The Fourth District Court of Appeal said last week that it was reporting Benjamin Pavone to the state bar for manifesting gender bias, report the Recorder and Bloomberg Law.

“A succubus is defined as a demon assuming female form which has sexual intercourse with men in their sleep,” the appeals court said in its Feb. 28 opinion. “We publish this portion of the opinion to make the point that gender bias by an attorney appearing before us will not be tolerated, period.”

The court said Pavone also made unsupported charges that the judge tried to evade appellate review and intentionally refused to follow the law. Both accusations, made in the appeal notice and briefs, are reportable misconduct, the appeals court said.

The trial judge targeted by Pavone had denied his request for attorney fees after he won about $8,000 for his male client in a sexual harassment suit against his employer.

Pavone’s client had answered a job ad seeking employees in the real estate sector of the financial services industry. But he was hired instead to work as a personal assistant at the home of a man who made sexual advances and asked him to go on a same-sex cruise.

The trial court also had tossed the fraud claim of Pavone’s client and refused to grant an injunction for unfair advertising and unfair business practices.

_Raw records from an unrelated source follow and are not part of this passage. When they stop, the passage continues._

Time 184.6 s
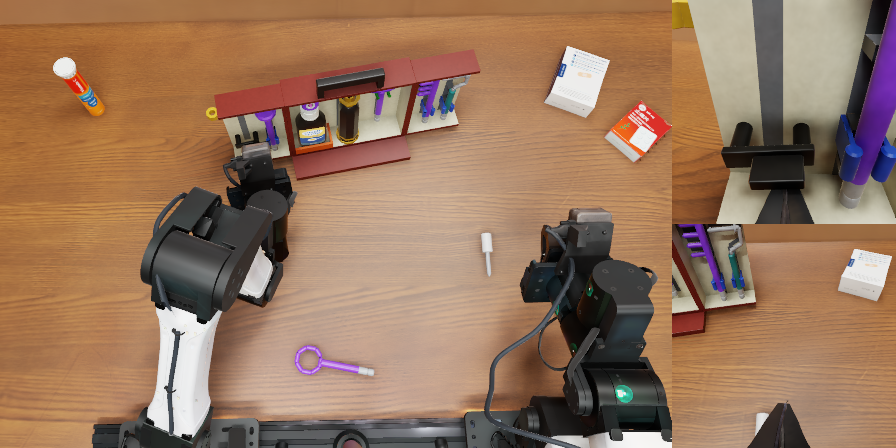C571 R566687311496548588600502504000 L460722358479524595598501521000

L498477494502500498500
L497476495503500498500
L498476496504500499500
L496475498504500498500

Pavone had sought more than $160,000 in attorney fees for his work on the sexual harassment claim and appeal.

Pavone’s “succubustic” accusation wasn’t the only attack on the judge’s opinion, the appeals court said. His notice of appeal referred to the judge’s “disgraceful order” and appeared to suggest it was vomit-inducing.

Pavone had written: “The ruling’s succubustic adoption of the defense position, and resulting validation of the defendant’s pseudohermaphroditic misconduct, prompt one to entertain reverse peristalsis unto its four corners.”

The appeals court said many of the words and phrases in the notice of appeal “have no place in a court filing.”

“We cannot understand why plaintiff’s counsel thought it wise, much less persuasive, to include the words disgraceful, pseudohermaphroditic misconduct or reverse peristalsis in the notice of appeal,” the court said.

The trial judge had denied attorney fees because of an exception to the prevailing party law for lawsuits that could have been brought as a limited civil case. The judge said Pavone had overlitigated the case, did not have detailed billing records, had “engaged in fruitless litigation,” and was “spectacularly unsuccessful.”

The judge also said there were serious questions about Pavone’s reconstructed billing records, given his estimate that he spent one 25-hour day on the case and several 15-hour days.

The trial judge did not err in their fee ruling, the appeals court said.

Pavone told the Recorder that the judge had questioned his honesty with regard to billing records, and those accusations have been proven false. “It is not reasonable to assume a self-respecting lawyer will stand for being unfairly accused and morally impugned and not fight back,” he said.

Pavone said he had made only a “vague sexual reference,” although he wouldn’t write the same thing if given the chance of a do-over.

“The criticism would have been more strictly academic in nature” if he could rewrite it, Pavone said.

The case is Martinez v. O’Hara.

See also:

ABAJournal.com: “Weekly Briefs: Walter Dellinger dies at 80; lawyer’s ‘succubustic’ comment deemed protected speech”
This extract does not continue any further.